BI-Lahey merger gets a break on cost growth
State officials remove benchmark mandate they enforced with Partners
by Jack Sullivan for CommonWealth Magazine
April 6, 2018
State health officials stripped language from a document that would have required the merger of Beth Israel Deaconess Medical Center and Lahey Health to prove they’ll meet legislatively mandated cost growth benchmarks, a requirement officials made sure was adopted as part of the recent merger between Partners HealthCare and Massachusetts Eye and Ear Infirmary.
The change in language during the Department of Public Health’s Determination of Need process has some industry officials and patient advocates up in arms because the change was made after the public comment period was closed.
“From our perspective, [the requirement] is the first step in requiring the merger parties to be held accountable for the cost impact for the consumer of these mergers,” said Bonny Gilbert, chairwoman of the Greater Boston Interfaith Organization health care team who testified against the change in conditions. “There has never been a merger that has not increased costs. Our costs just go up and up.”
Gilbert and other advocates say they are holding out hope that the Health Policy Commission or Attorney General Maura Healey can insert the language back into the official documents to protect patients from cost increases that often come with mega-mergers such as this. The Health Policy Commission does not have regulatory powers, but is charged with monitoring provider and payer performance in meeting the state’s health cost growth benchmark.
A spokeswoman for Beth Israel referred questions about the shift in language to DPH. Ann Scales, a DPH spokeswoman, insisted the amended language is a more effective way to gauge the merger’s impact on costs. She said because the Beth Israel-Lahey transaction is actually creating new system, it has different needs than the merger of Partners and Mass Eye and Ear, which involved a much larger provider absorbing a smaller and cheaper hospital.
“Each Determination of Need (DoN) application is analyzed, and conditions are developed, based upon the transaction and the way the transaction and the commitments made in that transaction can be most objectively and effectively measured,” Scales said in an email. “What was appropriate in the situation where two service lines were being merged from a lower-cost provider (Mass Eye & Ear) and into a higher-cost system (Partners) is different from a situation in which a brand new system with the potential for significant market power should be reviewed.”
For years, Partners has been the focus of concern from regulators and advocates, who have raised questions about its outsized clout in the state’s health care market and its effect on health care costs. The proposed Beth Israel-Lahey merger has thus far escaped that level of scrutiny, though it would, if completed, create a provider network second only to Partners to size. The Beth Israel-Lahey merger would create a 13-hospital network that includes 4,200 physicians.
The Boston City Council is planning on holding a hearing on the Beth Israel-Lahey merger Tuesday and one advocacy group said the hospitals will be put under the spotlight.
“At a time when health costs are rising across the board, allowing a second market giant like Partners is the exact opposite direction we should be going,” said Hanoi Reyes, spokeswoman for the Make Healthcare Affordable Coalition. “Now is the time to ask questions and scrutinize this deal, or we will have lost the chance.”
In early March, DPH issued a report on the merger and opened it up to public comment.
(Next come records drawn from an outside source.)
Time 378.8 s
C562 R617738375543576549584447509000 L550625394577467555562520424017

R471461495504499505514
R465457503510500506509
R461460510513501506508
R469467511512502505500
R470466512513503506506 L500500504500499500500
Included in the report was a section under “Other conditions” that would have required Beth Israel and Lahey, under their new corporate structure called NewCo, to annually certify that they are meeting the cost growth benchmarks the Legislature passed several years ago to contain health care costs.
“The Holder will ensure that the health status adjusted total medical expense of the NewCo system does not exceed in any calendar year the health care cost growth benchmark established under (Massachusetts law) for such year,” the Determination of Need report originally stated. “The parties shall annually certify compliance with this section to the Department and provide any requested documentation necessary to assess compliance.”
But in its recommendation earlier this week to approve the $5.3 billion merger, staff from the Public Health Council, which oversees the Determination of Need process, struck that language and inserted wording saying only that if the new health system is required by the Health Policy Commission to develop a Performance Improvement Plan, the hospital group will “timely provide all information necessary” for officials to conduct an analysis.
Gilbert testified at the hearing that it’s not enough to trust claims that a merged BI-Lahey system would be able to contain costs.
“We cannot afford to allow any more mergers solely on the basis of well-intended, yet unaccountable goal statements,” she testified. “You, the Public Health Council, have a responsibility to the Massachusetts citizens to require that this merger live up to its goals by requiring it to maintain per capita health care spending growth at or below the benchmark, and to document this compliance, with consequences for any failure.”
The language for the NewCo merger differs significantly from what state officials demanded from Partners in its merger with Mass Eye and Ear. Under the report approving that venture, Partners has an “obligation to ensure that its health status adjusted total medical expense does not exceed the health care cost benchmark” in any given year.
“The parties shall annually certify compliance with this section to the Department and provide any requested documentation necessary to assess compliance,” the recommendation stated.
The benchmark set for 2018 by the Health Policy Commission calls for health care costs to grow by no more than 3.1 percent.